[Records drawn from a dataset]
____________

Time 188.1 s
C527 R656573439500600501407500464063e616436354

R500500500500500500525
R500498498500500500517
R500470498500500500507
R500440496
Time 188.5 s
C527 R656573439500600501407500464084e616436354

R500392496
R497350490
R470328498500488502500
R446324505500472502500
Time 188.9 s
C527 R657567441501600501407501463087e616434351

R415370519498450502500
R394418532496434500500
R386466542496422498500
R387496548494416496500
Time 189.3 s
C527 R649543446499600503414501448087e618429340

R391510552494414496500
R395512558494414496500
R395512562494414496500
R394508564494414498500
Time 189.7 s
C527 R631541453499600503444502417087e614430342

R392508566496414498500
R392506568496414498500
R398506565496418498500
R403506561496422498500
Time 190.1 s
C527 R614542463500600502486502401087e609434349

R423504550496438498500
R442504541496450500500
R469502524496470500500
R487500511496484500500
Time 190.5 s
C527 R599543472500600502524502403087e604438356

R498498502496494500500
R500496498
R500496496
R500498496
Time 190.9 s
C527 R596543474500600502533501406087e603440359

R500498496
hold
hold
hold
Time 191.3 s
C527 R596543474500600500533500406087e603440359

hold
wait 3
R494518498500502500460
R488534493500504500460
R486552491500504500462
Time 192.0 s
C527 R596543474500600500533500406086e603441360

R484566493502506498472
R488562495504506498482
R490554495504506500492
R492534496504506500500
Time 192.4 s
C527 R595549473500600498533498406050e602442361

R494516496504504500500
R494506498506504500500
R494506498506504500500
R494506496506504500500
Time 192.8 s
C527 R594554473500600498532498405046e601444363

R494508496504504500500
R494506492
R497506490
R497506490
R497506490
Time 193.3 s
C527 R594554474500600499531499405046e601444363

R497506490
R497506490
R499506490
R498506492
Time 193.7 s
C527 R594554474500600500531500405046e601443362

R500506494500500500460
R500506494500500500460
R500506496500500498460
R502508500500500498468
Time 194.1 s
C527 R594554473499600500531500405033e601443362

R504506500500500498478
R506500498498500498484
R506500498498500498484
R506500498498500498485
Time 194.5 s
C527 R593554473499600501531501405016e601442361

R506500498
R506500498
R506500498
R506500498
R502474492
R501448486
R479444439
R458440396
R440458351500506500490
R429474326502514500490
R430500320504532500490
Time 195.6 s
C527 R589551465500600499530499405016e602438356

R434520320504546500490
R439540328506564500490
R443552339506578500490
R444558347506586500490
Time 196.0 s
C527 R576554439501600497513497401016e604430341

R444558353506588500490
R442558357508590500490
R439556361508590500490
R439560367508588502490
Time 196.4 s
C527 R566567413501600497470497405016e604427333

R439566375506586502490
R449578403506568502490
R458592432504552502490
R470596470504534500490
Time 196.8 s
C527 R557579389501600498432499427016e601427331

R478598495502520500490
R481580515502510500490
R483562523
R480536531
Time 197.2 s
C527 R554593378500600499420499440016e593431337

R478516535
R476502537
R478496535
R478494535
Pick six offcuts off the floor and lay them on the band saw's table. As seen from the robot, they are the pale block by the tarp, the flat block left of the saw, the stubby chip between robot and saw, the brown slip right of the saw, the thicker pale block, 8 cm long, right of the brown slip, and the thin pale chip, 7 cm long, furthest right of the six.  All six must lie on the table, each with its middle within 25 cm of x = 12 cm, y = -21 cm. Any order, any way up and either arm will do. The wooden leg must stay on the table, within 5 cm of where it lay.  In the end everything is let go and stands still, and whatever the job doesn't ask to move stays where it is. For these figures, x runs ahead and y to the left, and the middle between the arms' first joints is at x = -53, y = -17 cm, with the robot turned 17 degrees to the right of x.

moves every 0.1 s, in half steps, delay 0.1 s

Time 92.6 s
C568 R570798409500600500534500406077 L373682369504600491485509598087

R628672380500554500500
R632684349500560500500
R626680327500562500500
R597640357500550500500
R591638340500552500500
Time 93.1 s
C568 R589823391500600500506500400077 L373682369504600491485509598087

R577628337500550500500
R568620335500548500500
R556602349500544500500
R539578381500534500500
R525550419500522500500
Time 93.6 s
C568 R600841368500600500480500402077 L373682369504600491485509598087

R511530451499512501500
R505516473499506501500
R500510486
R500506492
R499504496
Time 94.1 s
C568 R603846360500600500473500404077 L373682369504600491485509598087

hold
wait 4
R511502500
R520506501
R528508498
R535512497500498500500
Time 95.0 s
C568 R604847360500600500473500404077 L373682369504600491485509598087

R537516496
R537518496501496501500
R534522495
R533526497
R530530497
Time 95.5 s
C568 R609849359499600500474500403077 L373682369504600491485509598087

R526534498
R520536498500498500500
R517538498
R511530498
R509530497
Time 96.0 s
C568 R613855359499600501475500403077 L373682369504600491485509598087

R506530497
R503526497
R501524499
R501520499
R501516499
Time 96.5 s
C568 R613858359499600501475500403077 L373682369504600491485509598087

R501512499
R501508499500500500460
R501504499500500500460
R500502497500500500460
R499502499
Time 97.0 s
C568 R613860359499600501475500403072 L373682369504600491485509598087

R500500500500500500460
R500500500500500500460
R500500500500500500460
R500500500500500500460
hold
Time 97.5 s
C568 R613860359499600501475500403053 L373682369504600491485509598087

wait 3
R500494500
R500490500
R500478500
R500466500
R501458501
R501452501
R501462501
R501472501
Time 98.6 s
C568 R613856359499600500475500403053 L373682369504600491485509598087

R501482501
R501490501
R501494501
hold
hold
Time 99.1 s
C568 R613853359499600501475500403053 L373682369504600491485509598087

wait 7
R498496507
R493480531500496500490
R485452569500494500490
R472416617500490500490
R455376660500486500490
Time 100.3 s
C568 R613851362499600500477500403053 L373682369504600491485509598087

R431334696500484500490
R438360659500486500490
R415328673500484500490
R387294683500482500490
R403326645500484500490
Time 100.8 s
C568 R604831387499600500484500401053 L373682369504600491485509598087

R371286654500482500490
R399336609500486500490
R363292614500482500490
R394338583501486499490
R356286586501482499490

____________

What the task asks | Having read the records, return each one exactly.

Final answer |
Time 188.1 s
C527 R656573439500600501407500464063e616436354

R500500500500500500525
R500498498500500500517
R500470498500500500507
R500440496
Time 188.5 s
C527 R656573439500600501407500464084e616436354

R500392496
R497350490
R470328498500488502500
R446324505500472502500
Time 188.9 s
C527 R657567441501600501407501463087e616434351

R415370519498450502500
R394418532496434500500
R386466542496422498500
R387496548494416496500
Time 189.3 s
C527 R649543446499600503414501448087e618429340

R391510552494414496500
R395512558494414496500
R395512562494414496500
R394508564494414498500
Time 189.7 s
C527 R631541453499600503444502417087e614430342

R392508566496414498500
R392506568496414498500
R398506565496418498500
R403506561496422498500
Time 190.1 s
C527 R614542463500600502486502401087e609434349

R423504550496438498500
R442504541496450500500
R469502524496470500500
R487500511496484500500
Time 190.5 s
C527 R599543472500600502524502403087e604438356

R498498502496494500500
R500496498
R500496496
R500498496
Time 190.9 s
C527 R596543474500600502533501406087e603440359

R500498496
hold
hold
hold
Time 191.3 s
C527 R596543474500600500533500406087e603440359

hold
wait 3
R494518498500502500460
R488534493500504500460
R486552491500504500462
Time 192.0 s
C527 R596543474500600500533500406086e603441360

R484566493502506498472
R488562495504506498482
R490554495504506500492
R492534496504506500500
Time 192.4 s
C527 R595549473500600498533498406050e602442361

R494516496504504500500
R494506498506504500500
R494506498506504500500
R494506496506504500500
Time 192.8 s
C527 R594554473500600498532498405046e601444363

R494508496504504500500
R494506492
R497506490
R497506490
R497506490
Time 193.3 s
C527 R594554474500600499531499405046e601444363

R497506490
R497506490
R499506490
R498506492
Time 193.7 s
C527 R594554474500600500531500405046e601443362

R500506494500500500460
R500506494500500500460
R500506496500500498460
R502508500500500498468
Time 194.1 s
C527 R594554473499600500531500405033e601443362

R504506500500500498478
R506500498498500498484
R506500498498500498484
R506500498498500498485
Time 194.5 s
C527 R593554473499600501531501405016e601442361

R506500498
R506500498
R506500498
R506500498
R502474492
R501448486
R479444439
R458440396
R440458351500506500490
R429474326502514500490
R430500320504532500490
Time 195.6 s
C527 R589551465500600499530499405016e602438356

R434520320504546500490
R439540328506564500490
R443552339506578500490
R444558347506586500490
Time 196.0 s
C527 R576554439501600497513497401016e604430341

R444558353506588500490
R442558357508590500490
R439556361508590500490
R439560367508588502490
Time 196.4 s
C527 R566567413501600497470497405016e604427333

R439566375506586502490
R449578403506568502490
R458592432504552502490
R470596470504534500490
Time 196.8 s
C527 R557579389501600498432499427016e601427331

R478598495502520500490
R481580515502510500490
R483562523
R480536531
Time 197.2 s
C527 R554593378500600499420499440016e593431337

R478516535
R476502537
R478496535
R478494535
Pick six offcuts off the floor and lay them on the band saw's table. As seen from the robot, they are the pale block by the tarp, the flat block left of the saw, the stubby chip between robot and saw, the brown slip right of the saw, the thicker pale block, 8 cm long, right of the brown slip, and the thin pale chip, 7 cm long, furthest right of the six.  All six must lie on the table, each with its middle within 25 cm of x = 12 cm, y = -21 cm. Any order, any way up and either arm will do. The wooden leg must stay on the table, within 5 cm of where it lay.  In the end everything is let go and stands still, and whatever the job doesn't ask to move stays where it is. For these figures, x runs ahead and y to the left, and the middle between the arms' first joints is at x = -53, y = -17 cm, with the robot turned 17 degrees to the right of x.

moves every 0.1 s, in half steps, delay 0.1 s

Time 92.6 s
C568 R570798409500600500534500406077 L373682369504600491485509598087

R628672380500554500500
R632684349500560500500
R626680327500562500500
R597640357500550500500
R591638340500552500500
Time 93.1 s
C568 R589823391500600500506500400077 L373682369504600491485509598087

R577628337500550500500
R568620335500548500500
R556602349500544500500
R539578381500534500500
R525550419500522500500
Time 93.6 s
C568 R600841368500600500480500402077 L373682369504600491485509598087

R511530451499512501500
R505516473499506501500
R500510486
R500506492
R499504496
Time 94.1 s
C568 R603846360500600500473500404077 L373682369504600491485509598087

hold
wait 4
R511502500
R520506501
R528508498
R535512497500498500500
Time 95.0 s
C568 R604847360500600500473500404077 L373682369504600491485509598087

R537516496
R537518496501496501500
R534522495
R533526497
R530530497
Time 95.5 s
C568 R609849359499600500474500403077 L373682369504600491485509598087

R526534498
R520536498500498500500
R517538498
R511530498
R509530497
Time 96.0 s
C568 R613855359499600501475500403077 L373682369504600491485509598087

R506530497
R503526497
R501524499
R501520499
R501516499
Time 96.5 s
C568 R613858359499600501475500403077 L373682369504600491485509598087

R501512499
R501508499500500500460
R501504499500500500460
R500502497500500500460
R499502499
Time 97.0 s
C568 R613860359499600501475500403072 L373682369504600491485509598087

R500500500500500500460
R500500500500500500460
R500500500500500500460
R500500500500500500460
hold
Time 97.5 s
C568 R613860359499600501475500403053 L373682369504600491485509598087

wait 3
R500494500
R500490500
R500478500
R500466500
R501458501
R501452501
R501462501
R501472501
Time 98.6 s
C568 R613856359499600500475500403053 L373682369504600491485509598087

R501482501
R501490501
R501494501
hold
hold
Time 99.1 s
C568 R613853359499600501475500403053 L373682369504600491485509598087

wait 7
R498496507
R493480531500496500490
R485452569500494500490
R472416617500490500490
R455376660500486500490
Time 100.3 s
C568 R613851362499600500477500403053 L373682369504600491485509598087

R431334696500484500490
R438360659500486500490
R415328673500484500490
R387294683500482500490
R403326645500484500490
Time 100.8 s
C568 R604831387499600500484500401053 L373682369504600491485509598087

R371286654500482500490
R399336609500486500490
R363292614500482500490
R394338583501486499490
R356286586501482499490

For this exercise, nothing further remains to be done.